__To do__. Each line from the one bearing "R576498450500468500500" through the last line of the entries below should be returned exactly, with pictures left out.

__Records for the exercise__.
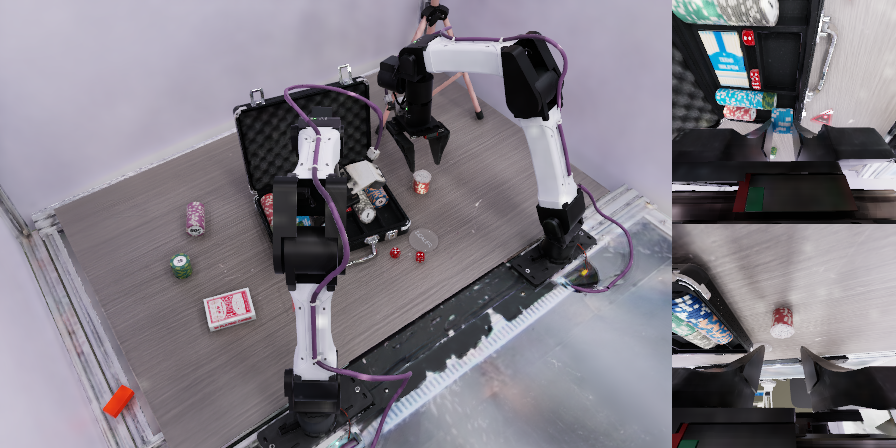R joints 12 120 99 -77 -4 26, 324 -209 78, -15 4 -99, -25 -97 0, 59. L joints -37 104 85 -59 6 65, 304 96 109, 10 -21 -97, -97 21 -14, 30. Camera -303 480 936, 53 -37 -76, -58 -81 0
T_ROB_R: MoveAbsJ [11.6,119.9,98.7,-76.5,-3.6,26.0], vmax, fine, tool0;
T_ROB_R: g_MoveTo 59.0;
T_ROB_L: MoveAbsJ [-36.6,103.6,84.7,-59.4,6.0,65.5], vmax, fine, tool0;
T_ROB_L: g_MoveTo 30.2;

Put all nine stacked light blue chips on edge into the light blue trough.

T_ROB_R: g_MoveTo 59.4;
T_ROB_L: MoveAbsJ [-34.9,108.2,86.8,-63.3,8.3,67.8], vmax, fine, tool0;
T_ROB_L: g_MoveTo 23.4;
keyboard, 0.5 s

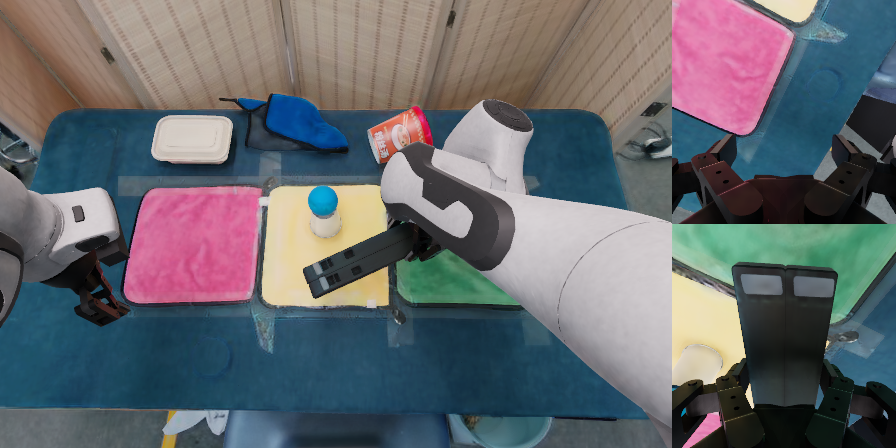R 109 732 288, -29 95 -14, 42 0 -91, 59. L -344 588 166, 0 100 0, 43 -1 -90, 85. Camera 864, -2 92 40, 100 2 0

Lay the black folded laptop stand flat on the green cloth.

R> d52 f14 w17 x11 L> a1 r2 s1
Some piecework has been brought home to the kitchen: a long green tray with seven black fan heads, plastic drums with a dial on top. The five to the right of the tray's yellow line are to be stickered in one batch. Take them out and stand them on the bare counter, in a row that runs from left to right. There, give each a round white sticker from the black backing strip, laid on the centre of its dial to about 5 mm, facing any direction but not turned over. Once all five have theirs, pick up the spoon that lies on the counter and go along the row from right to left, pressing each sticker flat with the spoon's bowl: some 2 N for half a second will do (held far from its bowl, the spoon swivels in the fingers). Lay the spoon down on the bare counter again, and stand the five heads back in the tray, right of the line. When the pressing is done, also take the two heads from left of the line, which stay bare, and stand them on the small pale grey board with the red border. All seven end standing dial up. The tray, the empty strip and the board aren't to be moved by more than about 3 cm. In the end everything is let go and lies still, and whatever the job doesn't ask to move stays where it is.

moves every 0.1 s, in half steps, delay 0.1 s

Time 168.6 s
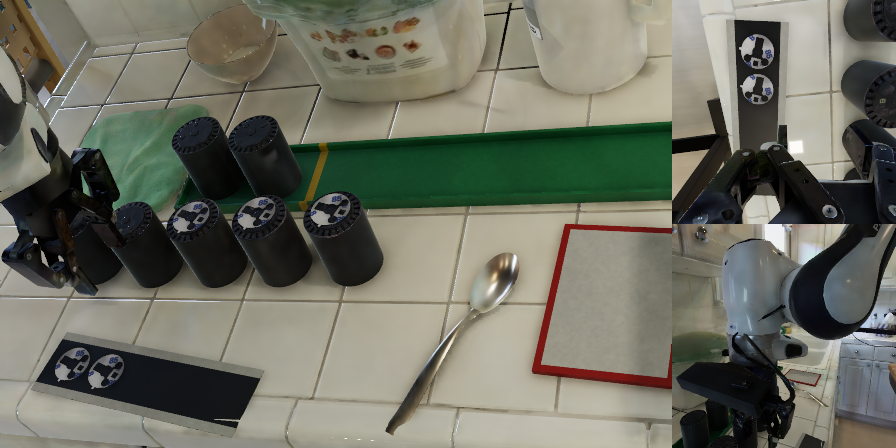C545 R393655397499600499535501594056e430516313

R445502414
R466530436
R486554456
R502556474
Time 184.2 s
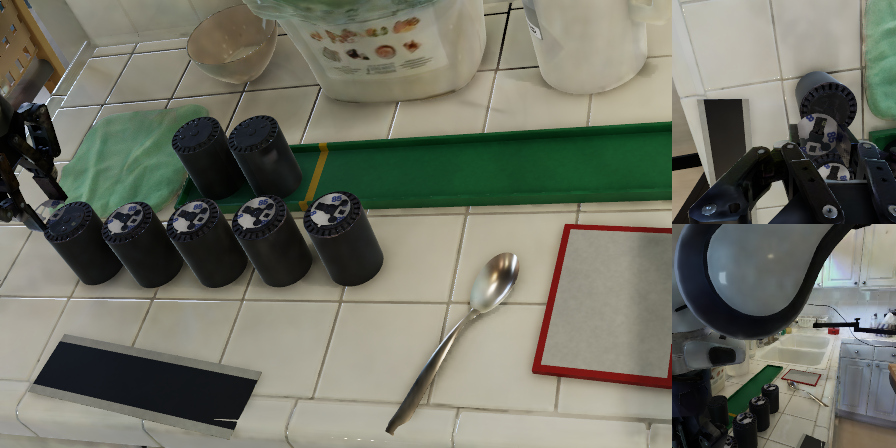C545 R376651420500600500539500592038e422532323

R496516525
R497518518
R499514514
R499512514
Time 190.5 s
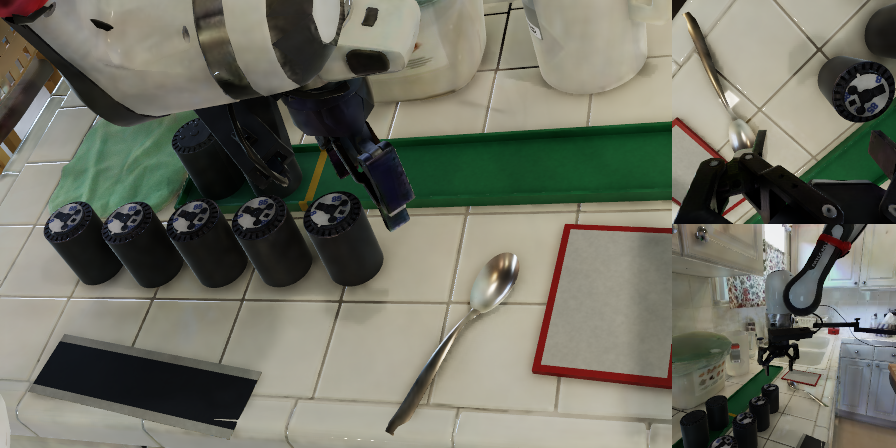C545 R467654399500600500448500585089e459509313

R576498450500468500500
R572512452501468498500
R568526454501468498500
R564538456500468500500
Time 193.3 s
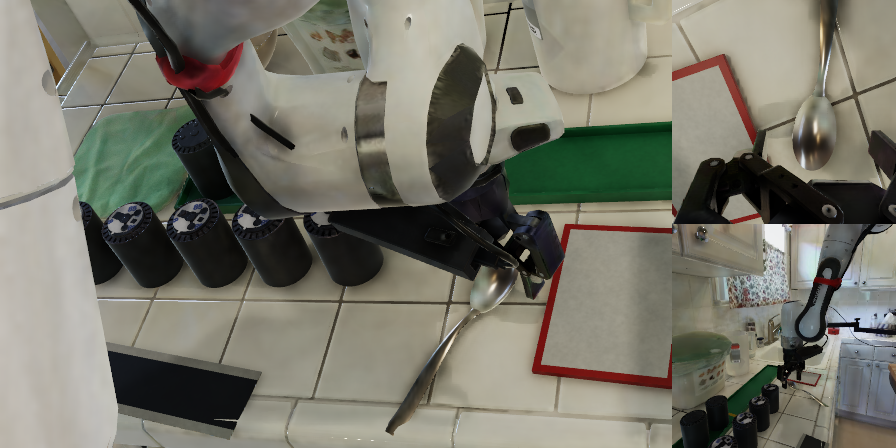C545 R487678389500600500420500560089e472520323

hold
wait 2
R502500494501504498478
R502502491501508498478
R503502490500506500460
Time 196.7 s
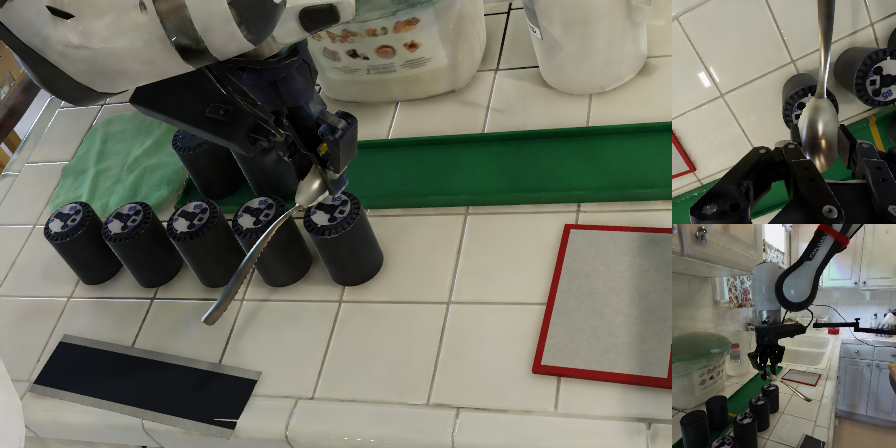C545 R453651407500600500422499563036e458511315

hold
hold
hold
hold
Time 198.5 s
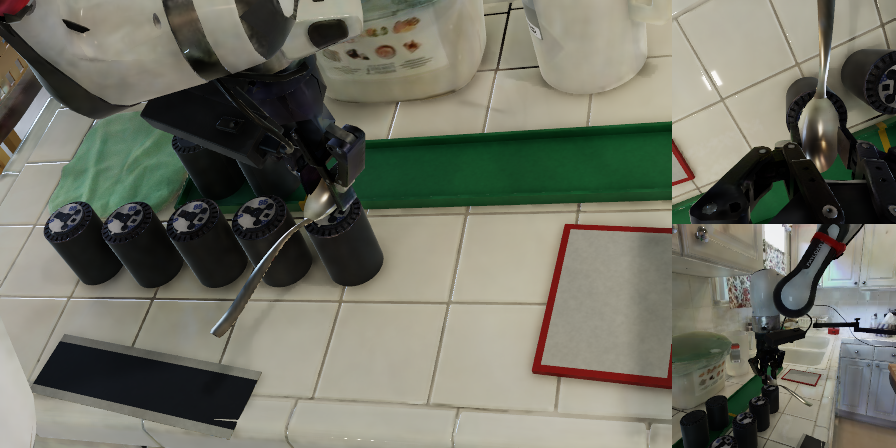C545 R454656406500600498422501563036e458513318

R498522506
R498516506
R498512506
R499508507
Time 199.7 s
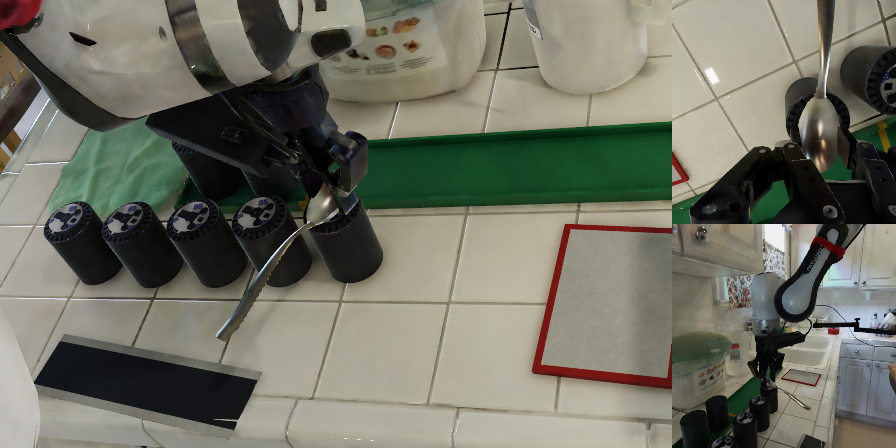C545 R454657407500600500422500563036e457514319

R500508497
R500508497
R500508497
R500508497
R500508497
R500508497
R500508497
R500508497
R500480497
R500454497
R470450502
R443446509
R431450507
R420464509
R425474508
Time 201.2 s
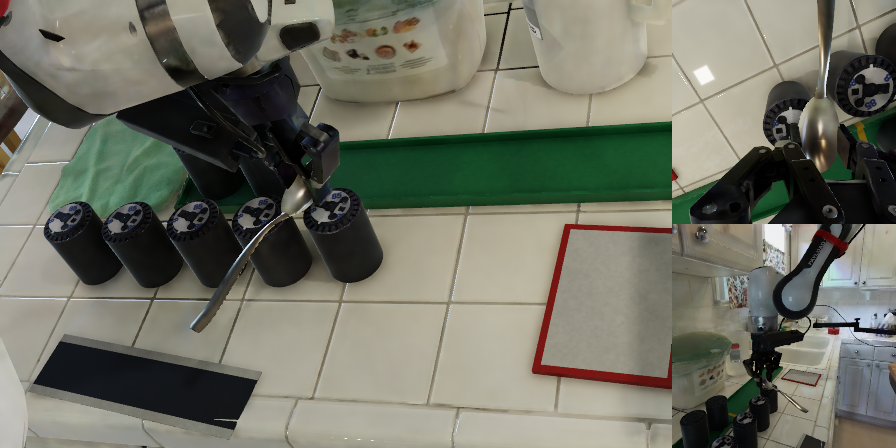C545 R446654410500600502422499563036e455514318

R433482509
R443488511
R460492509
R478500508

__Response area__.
R576498450500468500500
R572512452501468498500
R568526454501468498500
R564538456500468500500
Time 193.3 s
C545 R487678389500600500420500560089e472520323

hold
wait 2
R502500494501504498478
R502502491501508498478
R503502490500506500460
Time 196.7 s
C545 R453651407500600500422499563036e458511315

hold
hold
hold
hold
Time 198.5 s
C545 R454656406500600498422501563036e458513318

R498522506
R498516506
R498512506
R499508507
Time 199.7 s
C545 R454657407500600500422500563036e457514319

R500508497
R500508497
R500508497
R500508497
R500508497
R500508497
R500508497
R500508497
R500480497
R500454497
R470450502
R443446509
R431450507
R420464509
R425474508
Time 201.2 s
C545 R446654410500600502422499563036e455514318

R433482509
R443488511
R460492509
R478500508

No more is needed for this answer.